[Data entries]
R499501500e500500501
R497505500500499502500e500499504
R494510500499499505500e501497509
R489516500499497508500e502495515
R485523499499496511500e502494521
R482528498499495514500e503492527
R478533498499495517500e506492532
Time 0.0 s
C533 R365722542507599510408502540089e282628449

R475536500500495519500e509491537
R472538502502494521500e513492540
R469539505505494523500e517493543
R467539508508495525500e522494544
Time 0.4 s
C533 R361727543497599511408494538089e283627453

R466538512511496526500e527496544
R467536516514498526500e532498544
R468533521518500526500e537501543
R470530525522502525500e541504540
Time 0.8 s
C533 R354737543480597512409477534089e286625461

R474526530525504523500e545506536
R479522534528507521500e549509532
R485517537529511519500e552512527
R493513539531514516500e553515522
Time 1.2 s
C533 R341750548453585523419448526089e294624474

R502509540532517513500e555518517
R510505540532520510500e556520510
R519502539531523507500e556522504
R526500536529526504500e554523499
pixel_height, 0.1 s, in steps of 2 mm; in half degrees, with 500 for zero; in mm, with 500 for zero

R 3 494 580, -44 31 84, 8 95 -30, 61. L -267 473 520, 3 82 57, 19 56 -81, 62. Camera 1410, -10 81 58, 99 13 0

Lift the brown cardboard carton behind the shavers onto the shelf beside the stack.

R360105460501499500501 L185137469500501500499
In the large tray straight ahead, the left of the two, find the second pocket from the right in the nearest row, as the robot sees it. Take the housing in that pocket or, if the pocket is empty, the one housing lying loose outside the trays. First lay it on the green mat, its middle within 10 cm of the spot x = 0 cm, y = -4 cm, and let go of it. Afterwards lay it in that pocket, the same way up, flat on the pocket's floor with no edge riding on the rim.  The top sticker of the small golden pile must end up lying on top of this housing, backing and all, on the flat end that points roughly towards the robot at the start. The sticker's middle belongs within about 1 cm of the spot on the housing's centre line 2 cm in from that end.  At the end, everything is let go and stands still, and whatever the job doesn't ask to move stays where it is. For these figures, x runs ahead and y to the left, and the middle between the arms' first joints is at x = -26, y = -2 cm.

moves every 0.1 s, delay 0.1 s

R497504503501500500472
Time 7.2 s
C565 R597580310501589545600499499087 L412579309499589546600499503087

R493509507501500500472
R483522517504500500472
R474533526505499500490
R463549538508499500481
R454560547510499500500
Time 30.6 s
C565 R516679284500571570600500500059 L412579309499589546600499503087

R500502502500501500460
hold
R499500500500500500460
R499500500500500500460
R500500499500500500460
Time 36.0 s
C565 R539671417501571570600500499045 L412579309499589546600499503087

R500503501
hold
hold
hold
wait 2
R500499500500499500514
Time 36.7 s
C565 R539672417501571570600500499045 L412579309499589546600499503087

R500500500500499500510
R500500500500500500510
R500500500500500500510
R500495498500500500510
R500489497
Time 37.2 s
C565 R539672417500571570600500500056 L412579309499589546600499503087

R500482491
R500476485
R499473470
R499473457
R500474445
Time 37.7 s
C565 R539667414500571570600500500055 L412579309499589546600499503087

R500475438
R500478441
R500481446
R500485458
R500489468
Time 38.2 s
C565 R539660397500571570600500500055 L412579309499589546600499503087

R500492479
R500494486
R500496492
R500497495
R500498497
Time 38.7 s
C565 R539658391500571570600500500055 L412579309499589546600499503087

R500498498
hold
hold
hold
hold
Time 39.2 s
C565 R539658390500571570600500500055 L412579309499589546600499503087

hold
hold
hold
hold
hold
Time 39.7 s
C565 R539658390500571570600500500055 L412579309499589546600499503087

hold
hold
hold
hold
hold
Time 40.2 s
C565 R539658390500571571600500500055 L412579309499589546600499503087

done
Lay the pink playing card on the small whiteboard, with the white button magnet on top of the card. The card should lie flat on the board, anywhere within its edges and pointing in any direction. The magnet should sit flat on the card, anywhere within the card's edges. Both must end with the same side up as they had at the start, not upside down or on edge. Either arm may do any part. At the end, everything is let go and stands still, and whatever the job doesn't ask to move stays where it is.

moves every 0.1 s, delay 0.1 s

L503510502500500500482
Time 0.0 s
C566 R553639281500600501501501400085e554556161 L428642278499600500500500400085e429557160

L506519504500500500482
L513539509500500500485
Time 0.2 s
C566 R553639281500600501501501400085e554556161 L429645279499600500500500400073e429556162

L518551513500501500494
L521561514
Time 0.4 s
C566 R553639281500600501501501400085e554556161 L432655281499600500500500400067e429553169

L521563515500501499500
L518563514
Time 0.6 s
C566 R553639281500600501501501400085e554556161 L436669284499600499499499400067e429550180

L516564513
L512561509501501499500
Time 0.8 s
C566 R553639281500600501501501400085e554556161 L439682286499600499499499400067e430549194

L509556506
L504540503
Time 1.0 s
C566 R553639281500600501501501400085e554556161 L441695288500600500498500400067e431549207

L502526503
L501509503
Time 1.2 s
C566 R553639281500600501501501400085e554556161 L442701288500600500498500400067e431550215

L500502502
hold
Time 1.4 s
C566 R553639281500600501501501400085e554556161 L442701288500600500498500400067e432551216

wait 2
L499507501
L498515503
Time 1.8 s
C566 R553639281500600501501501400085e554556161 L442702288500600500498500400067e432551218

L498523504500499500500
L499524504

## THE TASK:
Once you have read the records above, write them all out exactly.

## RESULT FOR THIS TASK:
R499501500e500500501
R497505500500499502500e500499504
R494510500499499505500e501497509
R489516500499497508500e502495515
R485523499499496511500e502494521
R482528498499495514500e503492527
R478533498499495517500e506492532
Time 0.0 s
C533 R365722542507599510408502540089e282628449

R475536500500495519500e509491537
R472538502502494521500e513492540
R469539505505494523500e517493543
R467539508508495525500e522494544
Time 0.4 s
C533 R361727543497599511408494538089e283627453

R466538512511496526500e527496544
R467536516514498526500e532498544
R468533521518500526500e537501543
R470530525522502525500e541504540
Time 0.8 s
C533 R354737543480597512409477534089e286625461

R474526530525504523500e545506536
R479522534528507521500e549509532
R485517537529511519500e552512527
R493513539531514516500e553515522
Time 1.2 s
C533 R341750548453585523419448526089e294624474

R502509540532517513500e555518517
R510505540532520510500e556520510
R519502539531523507500e556522504
R526500536529526504500e554523499
pixel_height, 0.1 s, in steps of 2 mm; in half degrees, with 500 for zero; in mm, with 500 for zero

R 3 494 580, -44 31 84, 8 95 -30, 61. L -267 473 520, 3 82 57, 19 56 -81, 62. Camera 1410, -10 81 58, 99 13 0

Lift the brown cardboard carton behind the shavers onto the shelf beside the stack.

R360105460501499500501 L185137469500501500499
In the large tray straight ahead, the left of the two, find the second pocket from the right in the nearest row, as the robot sees it. Take the housing in that pocket or, if the pocket is empty, the one housing lying loose outside the trays. First lay it on the green mat, its middle within 10 cm of the spot x = 0 cm, y = -4 cm, and let go of it. Afterwards lay it in that pocket, the same way up, flat on the pocket's floor with no edge riding on the rim.  The top sticker of the small golden pile must end up lying on top of this housing, backing and all, on the flat end that points roughly towards the robot at the start. The sticker's middle belongs within about 1 cm of the spot on the housing's centre line 2 cm in from that end.  At the end, everything is let go and stands still, and whatever the job doesn't ask to move stays where it is. For these figures, x runs ahead and y to the left, and the middle between the arms' first joints is at x = -26, y = -2 cm.

moves every 0.1 s, delay 0.1 s

R497504503501500500472
Time 7.2 s
C565 R597580310501589545600499499087 L412579309499589546600499503087

R493509507501500500472
R483522517504500500472
R474533526505499500490
R463549538508499500481
R454560547510499500500
Time 30.6 s
C565 R516679284500571570600500500059 L412579309499589546600499503087

R500502502500501500460
hold
R499500500500500500460
R499500500500500500460
R500500499500500500460
Time 36.0 s
C565 R539671417501571570600500499045 L412579309499589546600499503087

R500503501
hold
hold
hold
wait 2
R500499500500499500514
Time 36.7 s
C565 R539672417501571570600500499045 L412579309499589546600499503087

R500500500500499500510
R500500500500500500510
R500500500500500500510
R500495498500500500510
R500489497
Time 37.2 s
C565 R539672417500571570600500500056 L412579309499589546600499503087

R500482491
R500476485
R499473470
R499473457
R500474445
Time 37.7 s
C565 R539667414500571570600500500055 L412579309499589546600499503087

R500475438
R500478441
R500481446
R500485458
R500489468
Time 38.2 s
C565 R539660397500571570600500500055 L412579309499589546600499503087

R500492479
R500494486
R500496492
R500497495
R500498497
Time 38.7 s
C565 R539658391500571570600500500055 L412579309499589546600499503087

R500498498
hold
hold
hold
hold
Time 39.2 s
C565 R539658390500571570600500500055 L412579309499589546600499503087

hold
hold
hold
hold
hold
Time 39.7 s
C565 R539658390500571570600500500055 L412579309499589546600499503087

hold
hold
hold
hold
hold
Time 40.2 s
C565 R539658390500571571600500500055 L412579309499589546600499503087

done
Lay the pink playing card on the small whiteboard, with the white button magnet on top of the card. The card should lie flat on the board, anywhere within its edges and pointing in any direction. The magnet should sit flat on the card, anywhere within the card's edges. Both must end with the same side up as they had at the start, not upside down or on edge. Either arm may do any part. At the end, everything is let go and stands still, and whatever the job doesn't ask to move stays where it is.

moves every 0.1 s, delay 0.1 s

L503510502500500500482
Time 0.0 s
C566 R553639281500600501501501400085e554556161 L428642278499600500500500400085e429557160

L506519504500500500482
L513539509500500500485
Time 0.2 s
C566 R553639281500600501501501400085e554556161 L429645279499600500500500400073e429556162

L518551513500501500494
L521561514
Time 0.4 s
C566 R553639281500600501501501400085e554556161 L432655281499600500500500400067e429553169

L521563515500501499500
L518563514
Time 0.6 s
C566 R553639281500600501501501400085e554556161 L436669284499600499499499400067e429550180

L516564513
L512561509501501499500
Time 0.8 s
C566 R553639281500600501501501400085e554556161 L439682286499600499499499400067e430549194

L509556506
L504540503
Time 1.0 s
C566 R553639281500600501501501400085e554556161 L441695288500600500498500400067e431549207

L502526503
L501509503
Time 1.2 s
C566 R553639281500600501501501400085e554556161 L442701288500600500498500400067e431550215

L500502502
hold
Time 1.4 s
C566 R553639281500600501501501400085e554556161 L442701288500600500498500400067e432551216

wait 2
L499507501
L498515503
Time 1.8 s
C566 R553639281500600501501501400085e554556161 L442702288500600500498500400067e432551218

L498523504500499500500
L499524504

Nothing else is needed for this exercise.